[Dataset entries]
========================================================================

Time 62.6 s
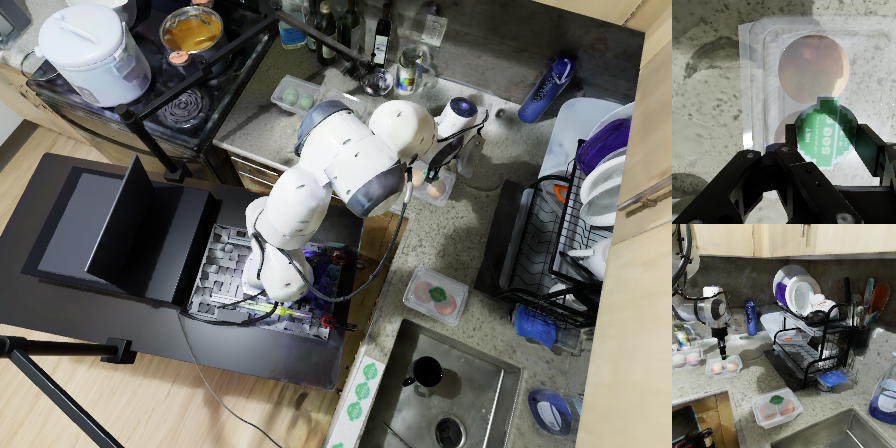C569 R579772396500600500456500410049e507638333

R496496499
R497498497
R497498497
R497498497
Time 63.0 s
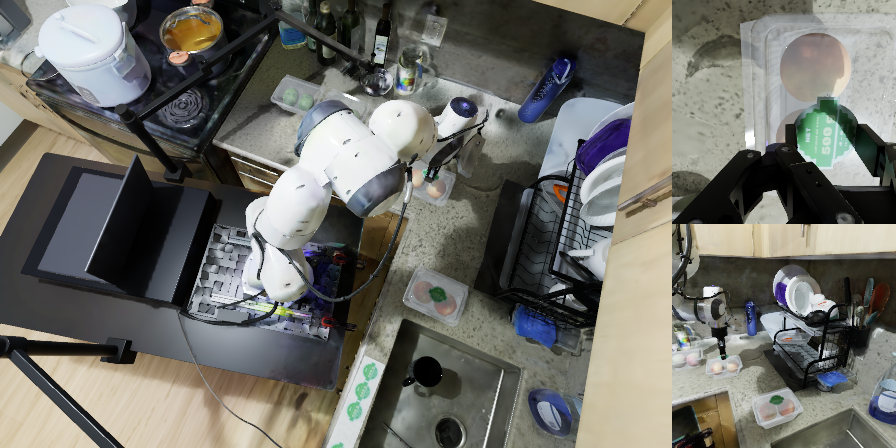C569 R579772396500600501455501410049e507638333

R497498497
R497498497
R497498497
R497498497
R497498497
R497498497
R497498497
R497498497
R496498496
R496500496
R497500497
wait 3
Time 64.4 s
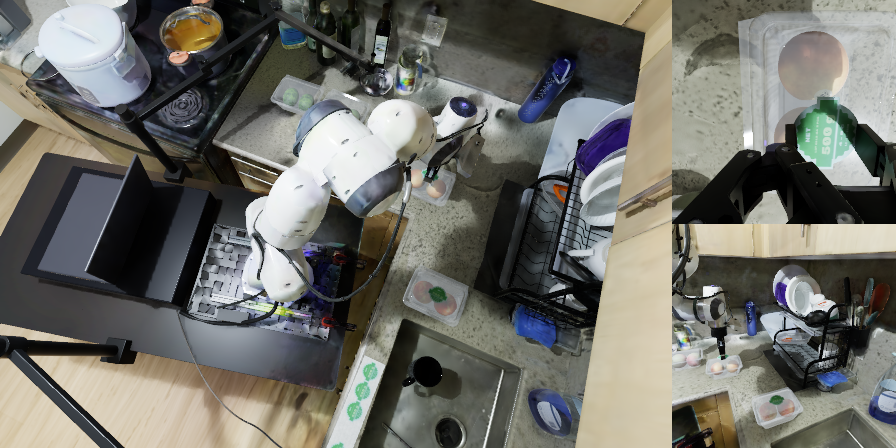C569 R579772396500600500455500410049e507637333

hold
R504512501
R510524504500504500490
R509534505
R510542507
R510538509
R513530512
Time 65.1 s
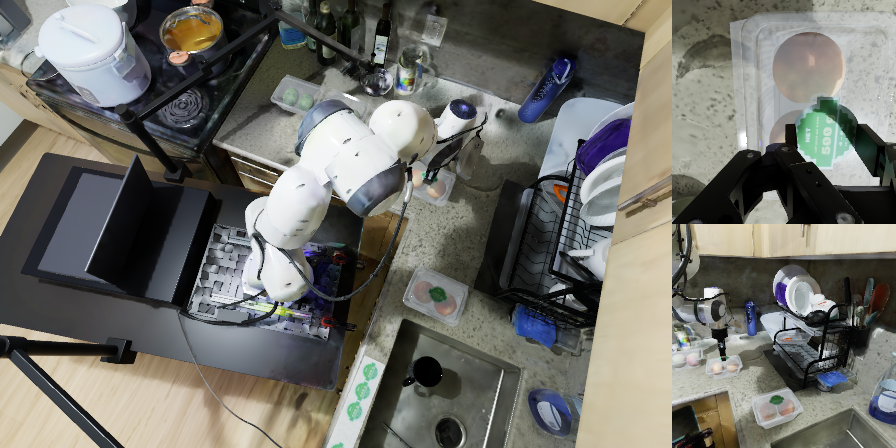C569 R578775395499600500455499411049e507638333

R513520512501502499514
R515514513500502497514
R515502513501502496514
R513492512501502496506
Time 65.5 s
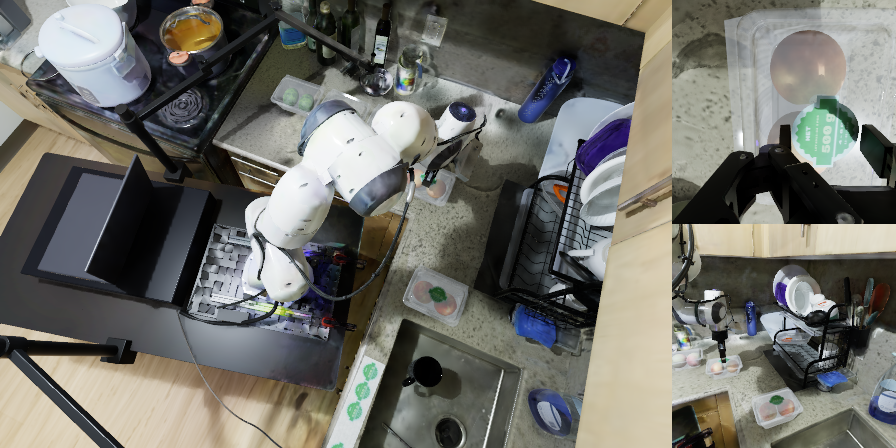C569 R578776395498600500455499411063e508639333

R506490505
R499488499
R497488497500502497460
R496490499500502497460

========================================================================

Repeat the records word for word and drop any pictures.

Time 62.6 s
C569 R579772396500600500456500410049e507638333

R496496499
R497498497
R497498497
R497498497
Time 63.0 s
C569 R579772396500600501455501410049e507638333

R497498497
R497498497
R497498497
R497498497
R497498497
R497498497
R497498497
R497498497
R496498496
R496500496
R497500497
wait 3
Time 64.4 s
C569 R579772396500600500455500410049e507637333

hold
R504512501
R510524504500504500490
R509534505
R510542507
R510538509
R513530512
Time 65.1 s
C569 R578775395499600500455499411049e507638333

R513520512501502499514
R515514513500502497514
R515502513501502496514
R513492512501502496506
Time 65.5 s
C569 R578776395498600500455499411063e508639333

R506490505
R499488499
R497488497500502497460
R496490499500502497460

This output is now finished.